次に床に落ちている写真を拾う。どうやら浮気の現場をおさえた写真だった。そこにはアオキとシラユキが映っている。



「(…スミレは二股を知っていたのね…)」



でも昨日の夜はアオキの二股を初めて知ったようなリアクションだった。もしかしてあれは演技だったのだろうか。



「あの人の部屋でも行ってみましょうかね」



2階のシラユキの部屋は鍵が開いていた。ベッドに横たわっているシラユキの死体はシーツを被せてある。



「シラユキ…」



感傷に浸っている場合じゃない。やるべき事をやらなければ。



「…この時計…少し傾いてるわ。こういうの気になるのよね」



ガタッ



「何か引っかかってる…真っ直ぐにならないわ…ウラに何かついてる…?」



時計を外し、ひっくり返して裏側を見てみた。



「なにこれ…裏にテープで何か固定されてる。これは…盗聴器…?」



どうやら単5電池を入れて使うみたいだ。



「これだけ揃えば良いわね。

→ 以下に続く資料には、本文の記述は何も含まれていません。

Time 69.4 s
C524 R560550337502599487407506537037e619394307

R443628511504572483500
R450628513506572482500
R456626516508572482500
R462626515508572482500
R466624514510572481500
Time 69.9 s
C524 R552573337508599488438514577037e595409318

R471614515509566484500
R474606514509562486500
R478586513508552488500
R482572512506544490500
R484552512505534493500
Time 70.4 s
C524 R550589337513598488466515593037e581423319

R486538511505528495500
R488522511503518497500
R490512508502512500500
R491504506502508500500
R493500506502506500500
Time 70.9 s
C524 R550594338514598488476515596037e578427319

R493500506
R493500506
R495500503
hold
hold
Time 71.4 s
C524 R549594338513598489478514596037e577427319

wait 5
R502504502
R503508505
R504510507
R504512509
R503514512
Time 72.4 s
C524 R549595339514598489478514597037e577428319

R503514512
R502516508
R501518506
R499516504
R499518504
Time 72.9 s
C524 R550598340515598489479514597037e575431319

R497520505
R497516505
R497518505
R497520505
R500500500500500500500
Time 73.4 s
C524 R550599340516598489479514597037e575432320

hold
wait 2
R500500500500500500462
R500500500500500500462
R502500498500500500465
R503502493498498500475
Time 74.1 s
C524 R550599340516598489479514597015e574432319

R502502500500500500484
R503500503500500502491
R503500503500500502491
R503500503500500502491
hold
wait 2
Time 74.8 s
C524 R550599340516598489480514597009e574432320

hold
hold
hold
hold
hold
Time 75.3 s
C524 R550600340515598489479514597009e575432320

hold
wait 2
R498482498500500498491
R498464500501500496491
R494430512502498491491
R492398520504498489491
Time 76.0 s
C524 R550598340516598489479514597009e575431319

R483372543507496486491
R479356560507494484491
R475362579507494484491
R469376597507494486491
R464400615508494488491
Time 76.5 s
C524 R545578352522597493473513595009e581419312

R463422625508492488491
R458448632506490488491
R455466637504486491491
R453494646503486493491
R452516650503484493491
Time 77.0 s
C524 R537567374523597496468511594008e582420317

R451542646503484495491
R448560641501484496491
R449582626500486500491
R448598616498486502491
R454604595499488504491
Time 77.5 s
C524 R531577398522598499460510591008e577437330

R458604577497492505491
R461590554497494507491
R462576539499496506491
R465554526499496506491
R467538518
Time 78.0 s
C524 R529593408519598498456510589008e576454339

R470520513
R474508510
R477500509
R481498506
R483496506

スミレ…貴女の我儘にはもう付き合ってられないわ。だから…終わりにしましょう」



不敵に笑み、裏工作を終了させる。



◇◆◇



今日も会議のためにみんながリビングに集まった。こう何日もコテージに閉じこもっているとやはりメンバーにも疲れが見える。



みんな早く会議を終わらせたいという気持ちでいっぱいだろう。…ただ一人スミレを除いて。



スミレは部屋に入るなり私をニラみつけてきた。犯人の疑いだけならまだしも、アオキに振られたウラミまでぶつけてくる。いや、犯人の疑いだけでも良くないのだが…。